Keteladanan yang berani, teguh dan istiqamah termasuk nilai budaya yang kita ingin
transformasikan sehingga menjadi gerakan nyata baik di tingkat elit pemimpin atau
rakyat. Keteladan yang berani dapat muncul oleh karena kesadaran ketuhanan yang
merata. Menurut Moh. Iqbal:
“The sign of a kafir is that he is lost in horizon, while the sign of a mukmin is that the
horizon lost in him”
Para hadirin dan hadirat yang berbahagia,
Sesuai dengan pasal 32 UUD 1945 yang telah diamendemen, salah satu tugas
kebudayaan kita juga adalah mendorong pluralisme budaya. Negara memajukan
kebudayaan nasional dengan tetap menjamin kemerdekaan masyarakat dalam
melestarikan dan mengembangkan nilai-nilai kebudayaanya. Selanjutnya, negara
menghormati dan memelihara bahasa daerah sebagai kekayaan budaya nasional.
Kemajemukan budaya ini harus kita terus dorong tanpa perlu terjebak pada etnosentrime
sempit sehingga warisan adi luhung nenek moyang kita tetap eksis di tengah-tengah
pertempuran global elemen budaya asing.
Salah satu warisan adi luhung yang cukup relevan kita pelihara adalah wasiat
Ronggowarsito. Di tengah zaman “edan”, ketika budaya korupsi sudah mewabah
demikian dahsyat, nasihat untuk“eling” dan “waspodo” dapat dikontekstualisasi dengan
apa yang menjadi nilai-nilai kebangsaan di dalam UUD 1945.

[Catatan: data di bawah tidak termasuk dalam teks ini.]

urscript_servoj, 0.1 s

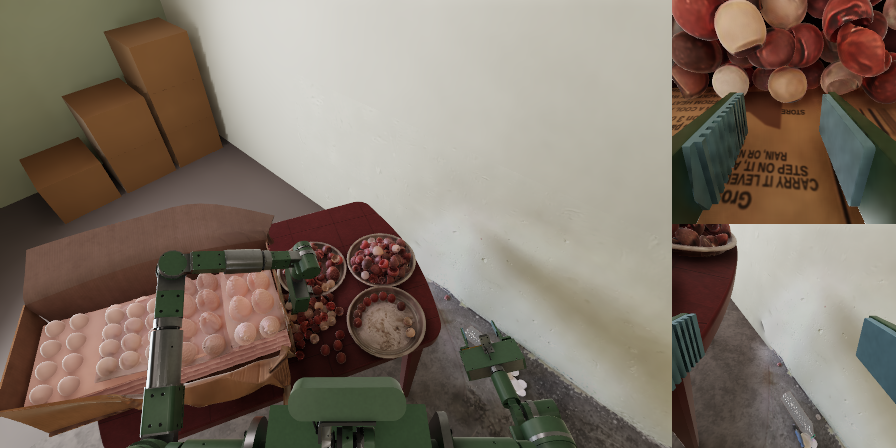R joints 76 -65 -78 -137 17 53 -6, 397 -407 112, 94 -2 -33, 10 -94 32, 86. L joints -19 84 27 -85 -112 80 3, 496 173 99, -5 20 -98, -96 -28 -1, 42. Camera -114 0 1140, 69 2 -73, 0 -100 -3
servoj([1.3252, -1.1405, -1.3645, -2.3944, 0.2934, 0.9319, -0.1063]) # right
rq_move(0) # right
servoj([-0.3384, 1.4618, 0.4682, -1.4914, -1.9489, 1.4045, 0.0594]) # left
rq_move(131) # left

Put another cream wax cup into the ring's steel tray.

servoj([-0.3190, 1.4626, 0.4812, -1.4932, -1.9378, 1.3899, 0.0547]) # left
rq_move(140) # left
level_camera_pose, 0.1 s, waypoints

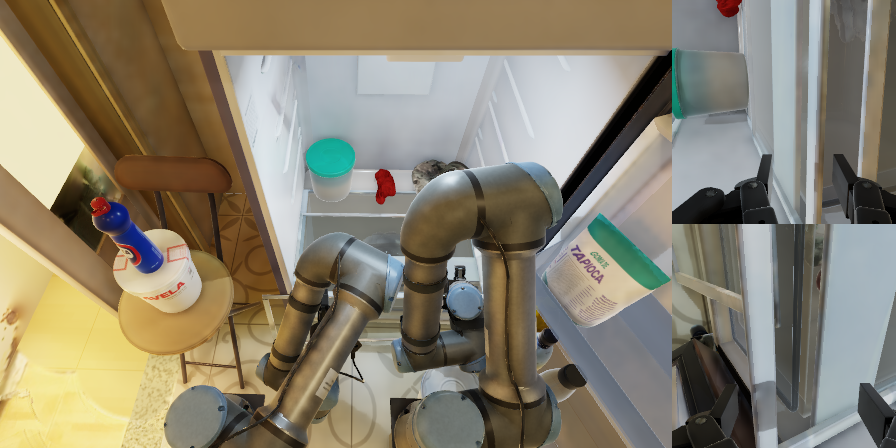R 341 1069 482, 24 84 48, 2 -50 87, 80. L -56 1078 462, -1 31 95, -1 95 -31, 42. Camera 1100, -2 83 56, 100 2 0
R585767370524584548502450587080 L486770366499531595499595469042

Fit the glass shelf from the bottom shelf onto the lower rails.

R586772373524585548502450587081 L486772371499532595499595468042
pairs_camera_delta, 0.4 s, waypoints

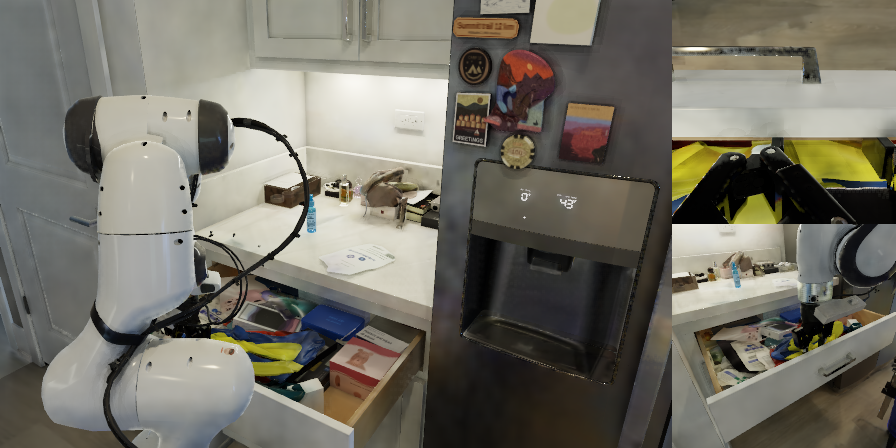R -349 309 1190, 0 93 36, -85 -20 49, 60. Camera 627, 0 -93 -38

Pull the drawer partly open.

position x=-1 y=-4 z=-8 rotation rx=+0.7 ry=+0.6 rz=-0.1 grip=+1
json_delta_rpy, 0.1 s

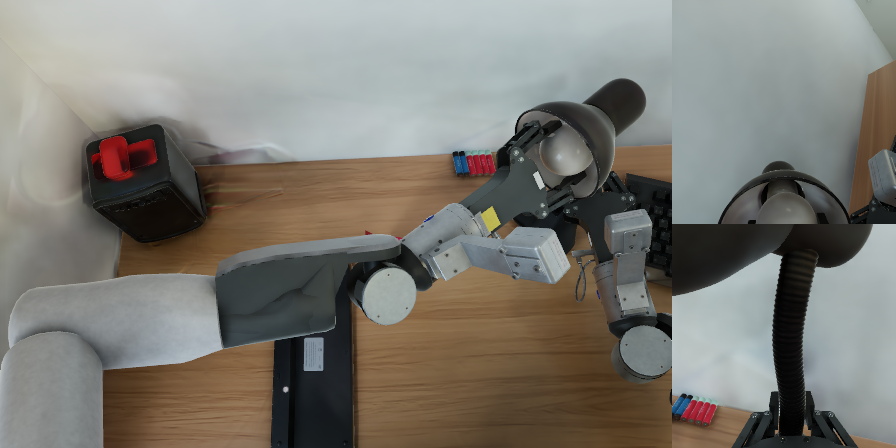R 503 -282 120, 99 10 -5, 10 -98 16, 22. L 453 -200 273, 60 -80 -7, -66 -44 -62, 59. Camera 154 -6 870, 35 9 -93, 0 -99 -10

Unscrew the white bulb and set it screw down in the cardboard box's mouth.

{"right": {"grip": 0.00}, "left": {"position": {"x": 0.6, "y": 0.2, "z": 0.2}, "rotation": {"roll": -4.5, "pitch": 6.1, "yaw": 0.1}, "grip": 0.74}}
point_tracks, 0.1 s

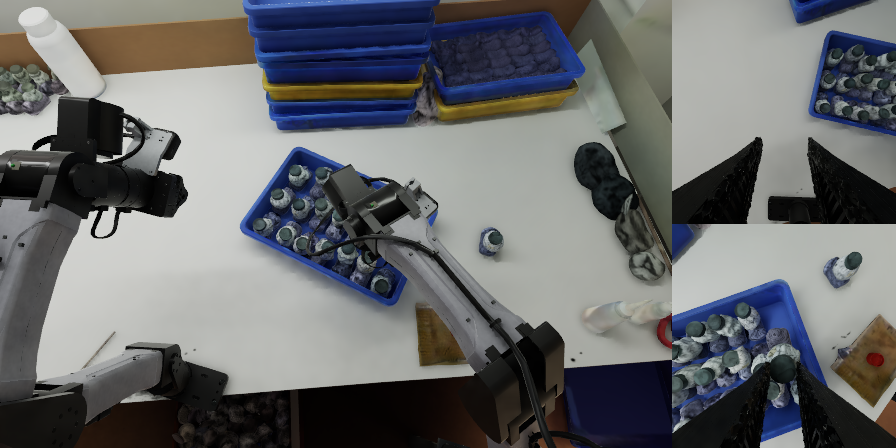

Kita diharapkan ‘eling’ bahwa bangsa ini memiliki potensi untuk bangkit dan bersaing
dengan budaya bangsa lain (global). Kita menyadari , ‘eling’ sepenuhnya bahwa dengan
kesederhanaan ketika masa perjuangan mampu menghantarkan bangsa ini merdeka dari
penjajah.
“Waspodo” dapat dimaknai agar kita menghadirkan kesadaran penuh tentang jati diri
bangsa yang tidak ingin tereduksi justru karena budaya korupsi. Secara sederhana,
budaya ‘waspodo’ telah ditunjukkan oleh rakyat kita dalam Pemilu 2004 silam. Budaya
‘money politics’ sudah berkurang tidak seperti dikhawatirkan banyak pihak.
Wallahua’lam bishowaab,
Wabillahitaufik wal hidaayah,
Wassalaamu’alaikum Warahmatullaahi Wabarakaatuh.